R. Alroughani, B. Kieseier, R. Gouider, M. Benamor, P. Truffinet, L. Henson Pregnancy outcomes in female patients and partners of male patients in the teriflunomide clinical development program
Background/objectives Teriflunomide is a once-daily oral immunomodulator approved for relapsing-remitting multiple sclerosis. Consistent efficacy and safety of teriflunomide were demonstrated in a large clinical trial program. Animal data suggest that teriflunomide may be associated with a risk of teratogenicity. Teriflunomide plasma concentrations <0.02 mg/L in the mother confer minimal risk of teratogenicity, and can be achieved with an accelerated elimination procedure in humans.
Design and methods: Despite the requirement for reliable contraception, pregnancies were reported across the teriflunomide clinical trial program. Upon discovery of pregnancy, patients were instructed to discontinue treatment and undergo an accelerated elimination procedure. Pregnancy outcomes were collected across phase 2 and 3 clinical studies in the teriflunomide clinical development program and available data through October 2013 are reported.

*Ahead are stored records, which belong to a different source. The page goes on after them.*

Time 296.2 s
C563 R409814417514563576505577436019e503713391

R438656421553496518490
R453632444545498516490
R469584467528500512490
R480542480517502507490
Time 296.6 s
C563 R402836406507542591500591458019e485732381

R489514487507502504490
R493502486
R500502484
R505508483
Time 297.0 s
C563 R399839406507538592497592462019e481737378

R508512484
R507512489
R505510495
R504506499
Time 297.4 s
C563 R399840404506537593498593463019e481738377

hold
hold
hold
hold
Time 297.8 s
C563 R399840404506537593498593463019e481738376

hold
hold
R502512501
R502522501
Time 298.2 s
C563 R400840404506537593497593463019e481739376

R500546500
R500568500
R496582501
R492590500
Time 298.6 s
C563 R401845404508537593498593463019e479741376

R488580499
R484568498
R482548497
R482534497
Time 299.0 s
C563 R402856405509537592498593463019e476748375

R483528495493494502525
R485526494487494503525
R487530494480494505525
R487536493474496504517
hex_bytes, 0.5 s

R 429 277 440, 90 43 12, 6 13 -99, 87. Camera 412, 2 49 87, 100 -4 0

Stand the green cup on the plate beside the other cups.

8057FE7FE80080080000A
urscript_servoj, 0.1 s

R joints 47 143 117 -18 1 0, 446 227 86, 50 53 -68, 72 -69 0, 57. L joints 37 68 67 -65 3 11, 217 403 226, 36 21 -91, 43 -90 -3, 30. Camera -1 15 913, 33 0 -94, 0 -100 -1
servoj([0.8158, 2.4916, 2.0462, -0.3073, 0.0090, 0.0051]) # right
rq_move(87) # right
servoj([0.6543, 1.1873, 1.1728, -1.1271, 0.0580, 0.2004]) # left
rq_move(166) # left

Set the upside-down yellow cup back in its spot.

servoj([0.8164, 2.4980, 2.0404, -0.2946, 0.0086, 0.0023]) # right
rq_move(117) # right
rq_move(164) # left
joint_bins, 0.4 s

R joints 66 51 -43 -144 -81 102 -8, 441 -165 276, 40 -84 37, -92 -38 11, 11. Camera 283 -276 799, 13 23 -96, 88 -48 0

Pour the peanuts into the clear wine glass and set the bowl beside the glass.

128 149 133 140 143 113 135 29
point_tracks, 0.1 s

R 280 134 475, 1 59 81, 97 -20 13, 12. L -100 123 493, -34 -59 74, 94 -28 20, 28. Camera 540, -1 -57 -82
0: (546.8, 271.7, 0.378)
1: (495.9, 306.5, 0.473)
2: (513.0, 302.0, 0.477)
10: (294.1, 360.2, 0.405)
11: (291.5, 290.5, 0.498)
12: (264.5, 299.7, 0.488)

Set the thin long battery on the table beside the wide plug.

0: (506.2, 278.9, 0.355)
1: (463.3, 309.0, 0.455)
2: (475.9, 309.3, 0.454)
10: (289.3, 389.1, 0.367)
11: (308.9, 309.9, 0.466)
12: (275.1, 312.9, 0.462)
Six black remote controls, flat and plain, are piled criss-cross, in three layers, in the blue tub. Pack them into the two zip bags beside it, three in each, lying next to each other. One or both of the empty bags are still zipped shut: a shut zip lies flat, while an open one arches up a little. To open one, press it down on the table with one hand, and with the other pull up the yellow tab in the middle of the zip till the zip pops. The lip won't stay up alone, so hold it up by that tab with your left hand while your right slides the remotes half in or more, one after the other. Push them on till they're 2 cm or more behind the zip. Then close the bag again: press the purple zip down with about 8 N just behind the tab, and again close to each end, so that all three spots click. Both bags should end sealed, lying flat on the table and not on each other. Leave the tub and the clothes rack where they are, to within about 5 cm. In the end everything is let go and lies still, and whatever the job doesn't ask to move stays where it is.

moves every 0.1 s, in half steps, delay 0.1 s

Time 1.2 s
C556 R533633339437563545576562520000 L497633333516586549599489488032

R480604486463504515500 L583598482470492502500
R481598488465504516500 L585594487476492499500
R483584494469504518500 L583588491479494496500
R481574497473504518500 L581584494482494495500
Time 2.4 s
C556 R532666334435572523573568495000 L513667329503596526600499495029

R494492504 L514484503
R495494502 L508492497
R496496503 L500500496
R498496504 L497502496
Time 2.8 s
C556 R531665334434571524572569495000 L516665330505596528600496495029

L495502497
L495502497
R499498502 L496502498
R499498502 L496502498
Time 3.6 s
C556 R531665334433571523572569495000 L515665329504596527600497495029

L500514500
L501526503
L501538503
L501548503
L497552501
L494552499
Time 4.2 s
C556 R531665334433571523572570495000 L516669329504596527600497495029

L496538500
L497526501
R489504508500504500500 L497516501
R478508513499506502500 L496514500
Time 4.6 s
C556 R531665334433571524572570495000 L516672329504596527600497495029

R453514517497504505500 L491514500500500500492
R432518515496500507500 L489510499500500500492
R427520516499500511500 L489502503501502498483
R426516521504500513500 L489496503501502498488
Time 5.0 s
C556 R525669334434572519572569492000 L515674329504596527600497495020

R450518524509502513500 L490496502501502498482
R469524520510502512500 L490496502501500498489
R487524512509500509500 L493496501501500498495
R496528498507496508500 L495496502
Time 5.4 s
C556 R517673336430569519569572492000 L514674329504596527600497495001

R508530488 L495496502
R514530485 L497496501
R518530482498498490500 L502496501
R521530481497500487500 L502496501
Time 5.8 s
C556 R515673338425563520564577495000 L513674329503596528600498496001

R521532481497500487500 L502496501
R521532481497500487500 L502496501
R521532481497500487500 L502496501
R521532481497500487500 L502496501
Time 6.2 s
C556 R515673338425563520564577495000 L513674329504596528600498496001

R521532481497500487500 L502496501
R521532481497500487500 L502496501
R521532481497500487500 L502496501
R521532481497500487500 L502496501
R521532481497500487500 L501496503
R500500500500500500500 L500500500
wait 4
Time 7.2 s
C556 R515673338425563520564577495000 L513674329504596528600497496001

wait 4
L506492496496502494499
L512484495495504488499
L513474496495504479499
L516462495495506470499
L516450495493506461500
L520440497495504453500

Results: Eighty-three pregnancies were reported in female patients and 22 in partners of male patients; 26 live births occurred in female patients and 16 in partners of male patients receiving teriflunomide. Twenty-nine pregnancies in female patients and two in partners of male patients were terminated electively. Newborns whose parents were exposed to teriflunomide were healthy and had no structural defects or functional deficits at birth. Spontaneous abortion rate (18.6%) was within the range for general population. Median birth weight for 18 newborns was 3.3 kg, and mean gestational age at birth among 23 cases was 39 weeks, all within typical ranges for general population.
Conclusions: Data from the clinical program have shown no teratogenic signals for teriflunomide in humans, consistent with findings of the Organization of Teratology Information Specialists registry and over 2.5 million patient-years of post-marketing data for leflunomide.
Aubagio is a new oral MS drug that is about as effective as the interferons. As part of your drug development process you have to do reproductive toxicity and give the mums (pregnant animals) drug until it is toxic to them and then you see what it does to the unborne. One thing that was found with aubagio was that there appeared to be mutations in the unborn. So it has low activity, birth defect risks and can make your hair thin. However the question occurs what happensin real -life after the phase III trials. In this study they looked at people taking aubagio and said "so far, good news"- the worries of getting pregnant are so far unfounded.
However the advice should be keep to the contraception until we know more, but if a slip-up occurs then this information may help deal with the news and qwell some of the panic.